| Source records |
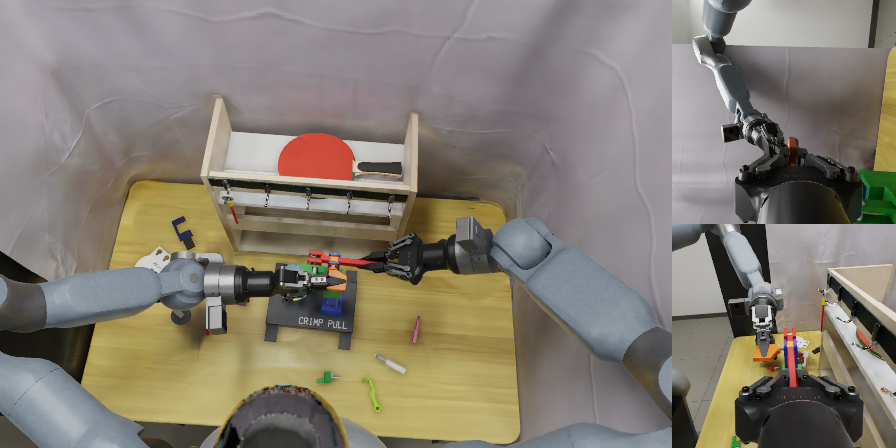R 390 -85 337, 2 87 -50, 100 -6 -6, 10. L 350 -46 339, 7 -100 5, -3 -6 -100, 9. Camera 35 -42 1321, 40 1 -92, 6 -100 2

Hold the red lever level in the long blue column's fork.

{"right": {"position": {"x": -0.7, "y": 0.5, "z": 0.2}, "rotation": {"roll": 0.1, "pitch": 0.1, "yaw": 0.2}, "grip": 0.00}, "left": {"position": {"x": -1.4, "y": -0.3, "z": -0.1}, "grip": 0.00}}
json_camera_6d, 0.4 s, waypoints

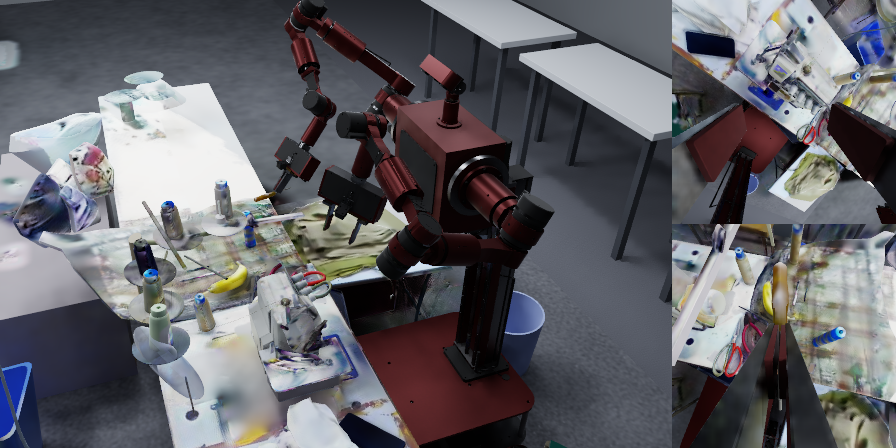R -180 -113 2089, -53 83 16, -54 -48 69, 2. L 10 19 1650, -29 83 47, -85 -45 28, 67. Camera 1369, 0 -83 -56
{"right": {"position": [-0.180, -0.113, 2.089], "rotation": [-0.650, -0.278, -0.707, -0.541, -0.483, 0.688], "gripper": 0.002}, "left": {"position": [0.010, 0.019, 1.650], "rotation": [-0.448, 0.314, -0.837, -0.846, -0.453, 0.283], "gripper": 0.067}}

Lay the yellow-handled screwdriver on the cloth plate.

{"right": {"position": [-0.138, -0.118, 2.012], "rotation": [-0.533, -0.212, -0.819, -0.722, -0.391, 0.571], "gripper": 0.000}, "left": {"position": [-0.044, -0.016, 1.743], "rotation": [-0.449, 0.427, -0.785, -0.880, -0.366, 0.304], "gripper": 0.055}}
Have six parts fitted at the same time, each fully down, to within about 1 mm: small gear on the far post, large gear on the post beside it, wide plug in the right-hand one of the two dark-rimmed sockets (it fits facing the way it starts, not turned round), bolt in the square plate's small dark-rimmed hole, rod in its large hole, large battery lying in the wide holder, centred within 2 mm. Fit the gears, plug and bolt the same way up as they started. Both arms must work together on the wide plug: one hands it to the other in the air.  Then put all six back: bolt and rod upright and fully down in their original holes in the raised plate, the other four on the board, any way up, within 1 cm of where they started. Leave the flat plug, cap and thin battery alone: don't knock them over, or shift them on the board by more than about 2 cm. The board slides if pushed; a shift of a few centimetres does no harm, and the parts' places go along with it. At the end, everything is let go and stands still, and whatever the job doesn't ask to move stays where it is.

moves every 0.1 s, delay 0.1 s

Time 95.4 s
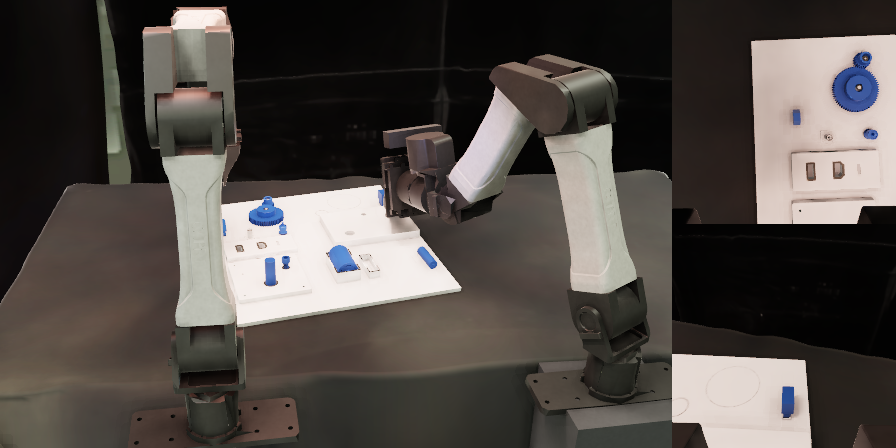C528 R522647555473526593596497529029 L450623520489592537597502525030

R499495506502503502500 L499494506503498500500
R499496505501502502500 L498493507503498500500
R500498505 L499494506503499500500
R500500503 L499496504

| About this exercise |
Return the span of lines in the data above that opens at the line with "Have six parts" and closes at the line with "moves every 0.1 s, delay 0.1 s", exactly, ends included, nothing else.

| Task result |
Have six parts fitted at the same time, each fully down, to within about 1 mm: small gear on the far post, large gear on the post beside it, wide plug in the right-hand one of the two dark-rimmed sockets (it fits facing the way it starts, not turned round), bolt in the square plate's small dark-rimmed hole, rod in its large hole, large battery lying in the wide holder, centred within 2 mm. Fit the gears, plug and bolt the same way up as they started. Both arms must work together on the wide plug: one hands it to the other in the air.  Then put all six back: bolt and rod upright and fully down in their original holes in the raised plate, the other four on the board, any way up, within 1 cm of where they started. Leave the flat plug, cap and thin battery alone: don't knock them over, or shift them on the board by more than about 2 cm. The board slides if pushed; a shift of a few centimetres does no harm, and the parts' places go along with it. At the end, everything is let go and stands still, and whatever the job doesn't ask to move stays where it is.

moves every 0.1 s, delay 0.1 s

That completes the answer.